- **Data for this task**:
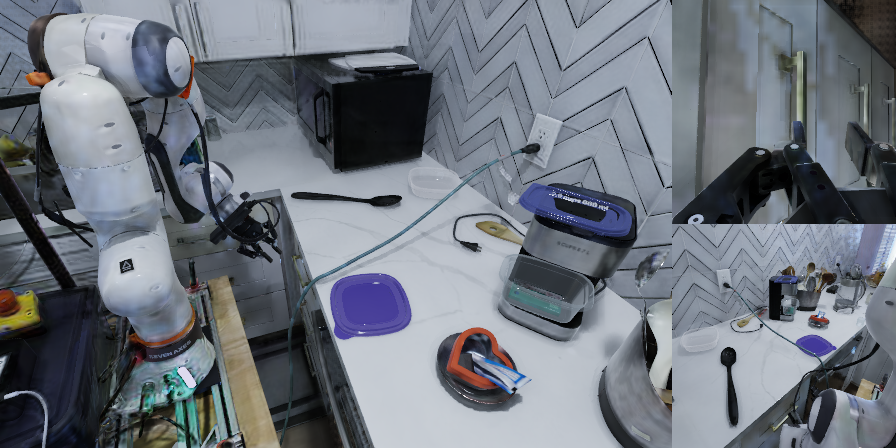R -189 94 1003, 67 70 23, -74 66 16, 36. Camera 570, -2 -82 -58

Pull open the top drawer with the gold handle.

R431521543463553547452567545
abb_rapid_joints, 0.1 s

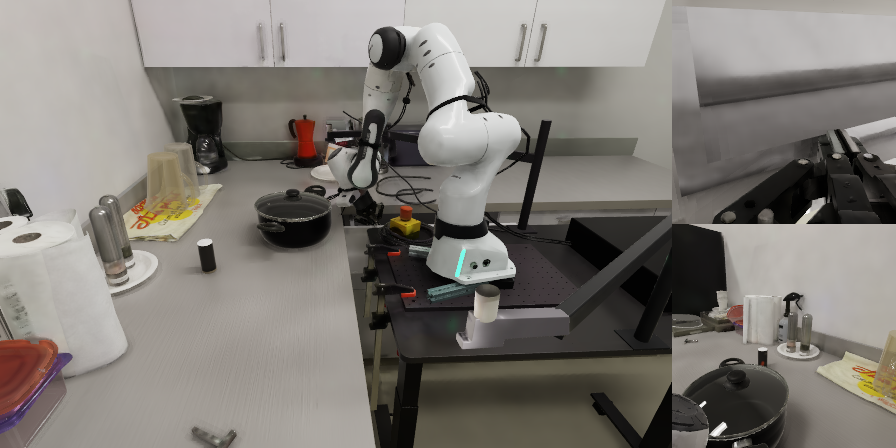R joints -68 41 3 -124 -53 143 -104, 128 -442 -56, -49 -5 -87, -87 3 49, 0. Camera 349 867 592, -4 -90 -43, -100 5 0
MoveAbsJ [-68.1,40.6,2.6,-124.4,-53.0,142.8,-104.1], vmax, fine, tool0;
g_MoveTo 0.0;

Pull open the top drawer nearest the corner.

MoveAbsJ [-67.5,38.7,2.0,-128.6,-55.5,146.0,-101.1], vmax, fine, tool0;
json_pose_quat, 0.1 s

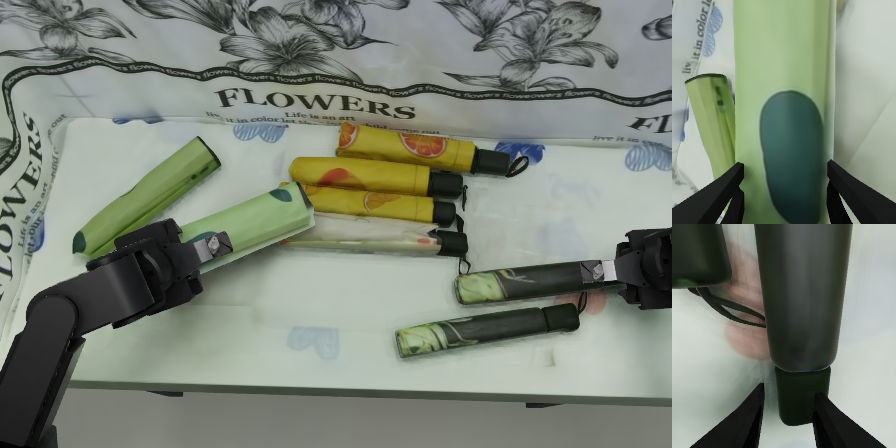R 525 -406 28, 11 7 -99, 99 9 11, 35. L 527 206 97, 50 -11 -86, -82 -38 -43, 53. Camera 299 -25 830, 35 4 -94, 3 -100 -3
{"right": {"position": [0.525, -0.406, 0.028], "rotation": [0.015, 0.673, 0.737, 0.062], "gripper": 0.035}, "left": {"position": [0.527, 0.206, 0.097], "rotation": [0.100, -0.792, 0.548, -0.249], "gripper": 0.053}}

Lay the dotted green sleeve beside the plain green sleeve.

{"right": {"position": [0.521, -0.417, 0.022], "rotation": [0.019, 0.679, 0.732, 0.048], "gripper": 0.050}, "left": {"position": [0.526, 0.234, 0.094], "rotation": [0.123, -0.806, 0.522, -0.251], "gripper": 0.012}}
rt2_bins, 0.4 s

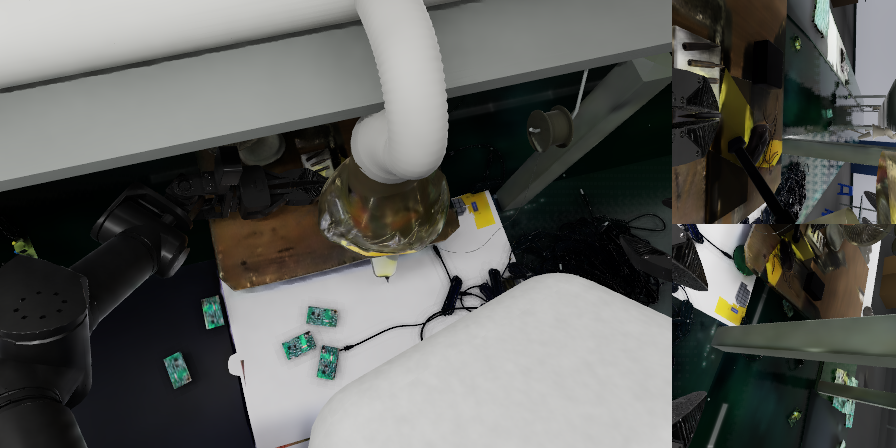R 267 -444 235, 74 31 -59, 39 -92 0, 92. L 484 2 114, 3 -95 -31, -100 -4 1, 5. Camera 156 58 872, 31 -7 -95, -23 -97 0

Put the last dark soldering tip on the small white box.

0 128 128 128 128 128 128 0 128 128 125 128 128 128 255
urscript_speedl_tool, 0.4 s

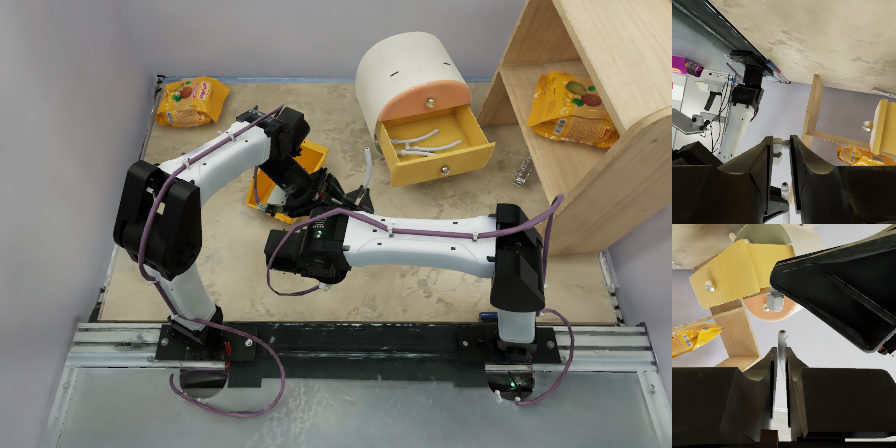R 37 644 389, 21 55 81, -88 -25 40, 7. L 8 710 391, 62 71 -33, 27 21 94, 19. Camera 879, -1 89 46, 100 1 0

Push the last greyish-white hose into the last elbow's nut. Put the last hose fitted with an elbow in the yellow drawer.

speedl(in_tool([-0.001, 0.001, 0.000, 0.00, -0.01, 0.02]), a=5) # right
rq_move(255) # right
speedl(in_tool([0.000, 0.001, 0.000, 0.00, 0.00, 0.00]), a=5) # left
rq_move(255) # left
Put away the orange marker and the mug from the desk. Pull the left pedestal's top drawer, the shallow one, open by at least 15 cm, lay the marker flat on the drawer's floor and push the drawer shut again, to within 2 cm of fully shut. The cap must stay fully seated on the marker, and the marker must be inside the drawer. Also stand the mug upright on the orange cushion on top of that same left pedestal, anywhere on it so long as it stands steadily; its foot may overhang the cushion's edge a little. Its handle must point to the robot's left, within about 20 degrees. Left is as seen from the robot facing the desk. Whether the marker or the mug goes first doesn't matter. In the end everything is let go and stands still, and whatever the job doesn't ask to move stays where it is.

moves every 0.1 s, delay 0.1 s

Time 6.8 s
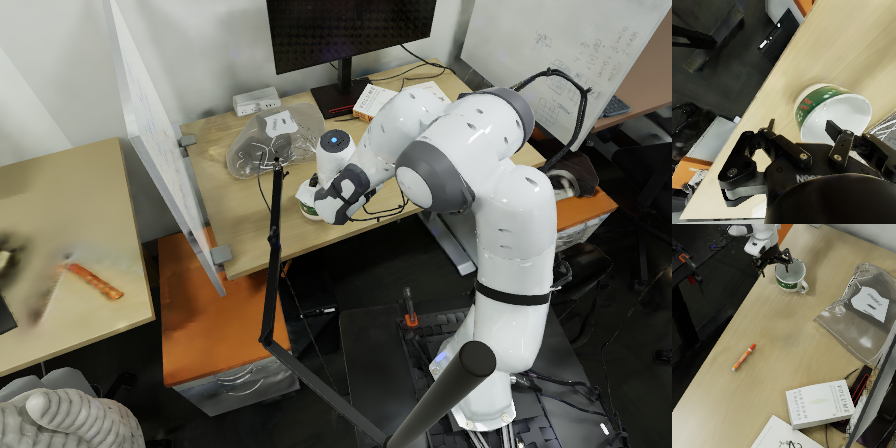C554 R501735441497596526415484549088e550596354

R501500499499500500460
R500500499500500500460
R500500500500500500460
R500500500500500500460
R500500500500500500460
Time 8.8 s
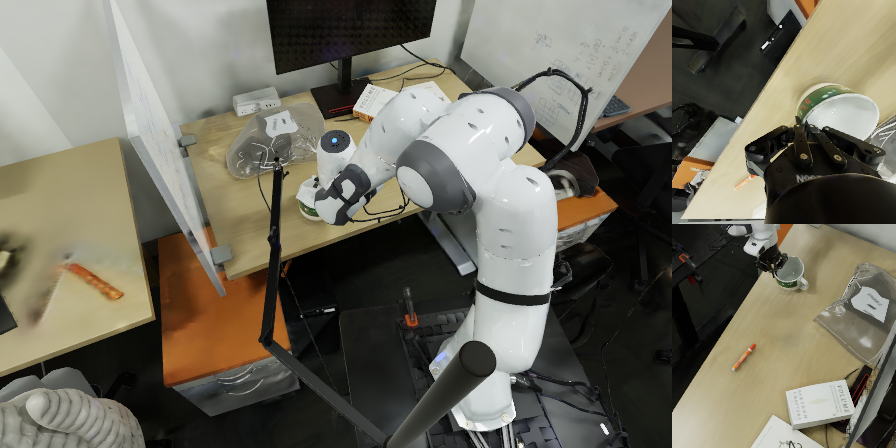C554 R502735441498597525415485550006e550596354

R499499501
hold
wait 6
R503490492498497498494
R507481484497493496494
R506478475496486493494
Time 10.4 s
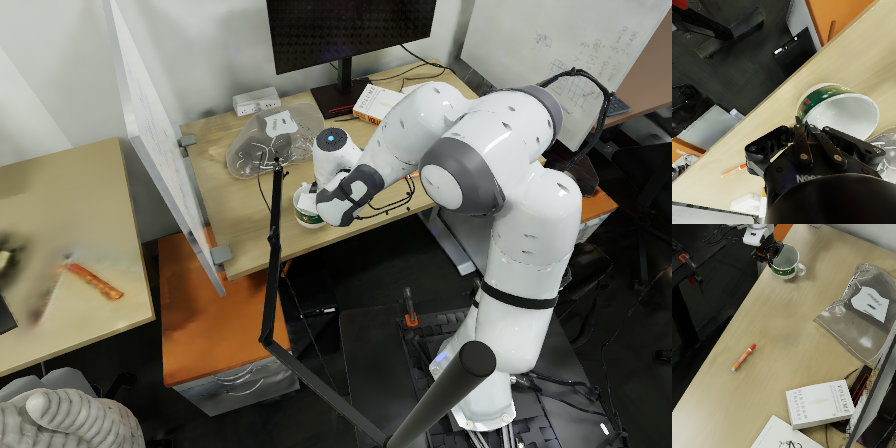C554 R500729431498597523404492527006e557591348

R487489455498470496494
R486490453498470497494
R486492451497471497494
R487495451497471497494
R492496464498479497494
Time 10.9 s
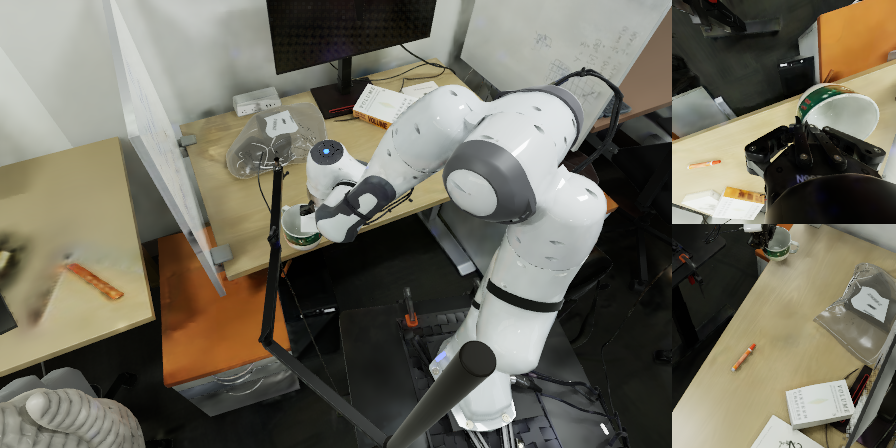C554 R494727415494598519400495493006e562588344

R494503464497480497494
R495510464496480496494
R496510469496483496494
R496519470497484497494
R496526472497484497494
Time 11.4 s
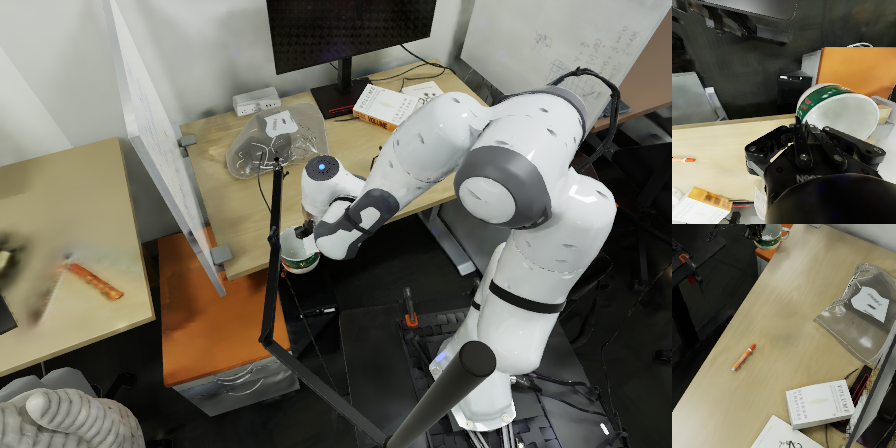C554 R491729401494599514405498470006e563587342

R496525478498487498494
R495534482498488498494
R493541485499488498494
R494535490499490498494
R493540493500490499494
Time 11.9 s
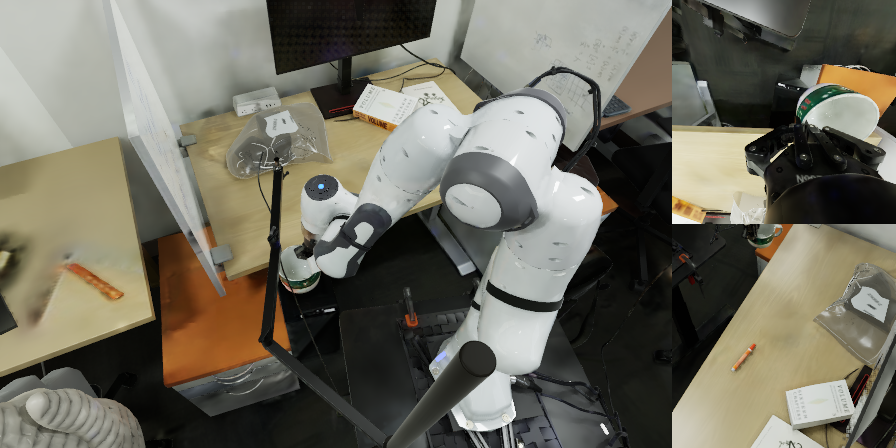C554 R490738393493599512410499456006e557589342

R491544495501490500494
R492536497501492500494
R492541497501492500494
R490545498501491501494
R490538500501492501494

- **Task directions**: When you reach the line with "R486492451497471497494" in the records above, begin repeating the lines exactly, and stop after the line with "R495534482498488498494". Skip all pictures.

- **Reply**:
R486492451497471497494
R487495451497471497494
R492496464498479497494
Time 10.9 s
C554 R494727415494598519400495493006e562588344

R494503464497480497494
R495510464496480496494
R496510469496483496494
R496519470497484497494
R496526472497484497494
Time 11.4 s
C554 R491729401494599514405498470006e563587342

R496525478498487498494
R495534482498488498494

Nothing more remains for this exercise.